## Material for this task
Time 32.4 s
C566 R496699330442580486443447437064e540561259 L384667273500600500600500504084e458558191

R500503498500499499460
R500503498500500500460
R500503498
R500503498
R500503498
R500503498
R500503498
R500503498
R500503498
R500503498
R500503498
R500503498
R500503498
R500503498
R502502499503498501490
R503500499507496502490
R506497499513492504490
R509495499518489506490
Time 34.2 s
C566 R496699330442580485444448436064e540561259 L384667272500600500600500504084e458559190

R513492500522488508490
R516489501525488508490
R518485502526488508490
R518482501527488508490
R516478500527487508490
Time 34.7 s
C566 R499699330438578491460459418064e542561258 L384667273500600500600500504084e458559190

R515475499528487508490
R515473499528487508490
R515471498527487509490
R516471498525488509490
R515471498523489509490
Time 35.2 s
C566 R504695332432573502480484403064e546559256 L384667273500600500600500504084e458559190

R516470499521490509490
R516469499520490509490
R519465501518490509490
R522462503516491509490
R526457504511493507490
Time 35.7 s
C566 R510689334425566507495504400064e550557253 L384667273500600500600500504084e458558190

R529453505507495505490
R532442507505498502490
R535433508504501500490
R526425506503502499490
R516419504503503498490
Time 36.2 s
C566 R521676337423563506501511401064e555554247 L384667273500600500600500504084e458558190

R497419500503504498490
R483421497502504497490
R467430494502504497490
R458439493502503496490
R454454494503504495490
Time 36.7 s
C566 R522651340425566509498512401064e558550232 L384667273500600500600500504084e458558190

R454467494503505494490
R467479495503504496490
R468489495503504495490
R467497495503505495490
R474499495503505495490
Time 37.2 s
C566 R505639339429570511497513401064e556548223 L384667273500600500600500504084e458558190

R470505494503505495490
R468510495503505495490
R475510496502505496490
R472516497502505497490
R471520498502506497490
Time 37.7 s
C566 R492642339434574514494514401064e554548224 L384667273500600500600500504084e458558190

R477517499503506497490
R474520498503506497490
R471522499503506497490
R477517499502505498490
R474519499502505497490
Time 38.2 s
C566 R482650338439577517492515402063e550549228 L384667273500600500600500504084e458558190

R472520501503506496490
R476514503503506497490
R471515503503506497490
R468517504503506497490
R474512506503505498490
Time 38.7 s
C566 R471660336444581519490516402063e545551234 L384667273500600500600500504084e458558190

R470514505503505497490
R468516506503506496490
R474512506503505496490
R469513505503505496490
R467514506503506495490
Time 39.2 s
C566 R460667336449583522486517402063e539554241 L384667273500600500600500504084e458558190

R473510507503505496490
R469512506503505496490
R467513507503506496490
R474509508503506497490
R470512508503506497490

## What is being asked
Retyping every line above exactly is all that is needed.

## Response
Time 32.4 s
C566 R496699330442580486443447437064e540561259 L384667273500600500600500504084e458558191

R500503498500499499460
R500503498500500500460
R500503498
R500503498
R500503498
R500503498
R500503498
R500503498
R500503498
R500503498
R500503498
R500503498
R500503498
R500503498
R502502499503498501490
R503500499507496502490
R506497499513492504490
R509495499518489506490
Time 34.2 s
C566 R496699330442580485444448436064e540561259 L384667272500600500600500504084e458559190

R513492500522488508490
R516489501525488508490
R518485502526488508490
R518482501527488508490
R516478500527487508490
Time 34.7 s
C566 R499699330438578491460459418064e542561258 L384667273500600500600500504084e458559190

R515475499528487508490
R515473499528487508490
R515471498527487509490
R516471498525488509490
R515471498523489509490
Time 35.2 s
C566 R504695332432573502480484403064e546559256 L384667273500600500600500504084e458559190

R516470499521490509490
R516469499520490509490
R519465501518490509490
R522462503516491509490
R526457504511493507490
Time 35.7 s
C566 R510689334425566507495504400064e550557253 L384667273500600500600500504084e458558190

R529453505507495505490
R532442507505498502490
R535433508504501500490
R526425506503502499490
R516419504503503498490
Time 36.2 s
C566 R521676337423563506501511401064e555554247 L384667273500600500600500504084e458558190

R497419500503504498490
R483421497502504497490
R467430494502504497490
R458439493502503496490
R454454494503504495490
Time 36.7 s
C566 R522651340425566509498512401064e558550232 L384667273500600500600500504084e458558190

R454467494503505494490
R467479495503504496490
R468489495503504495490
R467497495503505495490
R474499495503505495490
Time 37.2 s
C566 R505639339429570511497513401064e556548223 L384667273500600500600500504084e458558190

R470505494503505495490
R468510495503505495490
R475510496502505496490
R472516497502505497490
R471520498502506497490
Time 37.7 s
C566 R492642339434574514494514401064e554548224 L384667273500600500600500504084e458558190

R477517499503506497490
R474520498503506497490
R471522499503506497490
R477517499502505498490
R474519499502505497490
Time 38.2 s
C566 R482650338439577517492515402063e550549228 L384667273500600500600500504084e458558190

R472520501503506496490
R476514503503506497490
R471515503503506497490
R468517504503506497490
R474512506503505498490
Time 38.7 s
C566 R471660336444581519490516402063e545551234 L384667273500600500600500504084e458558190

R470514505503505497490
R468516506503506496490
R474512506503505496490
R469513505503505496490
R467514506503506495490
Time 39.2 s
C566 R460667336449583522486517402063e539554241 L384667273500600500600500504084e458558190

R473510507503505496490
R469512506503505496490
R467513507503506496490
R474509508503506497490
R470512508503506497490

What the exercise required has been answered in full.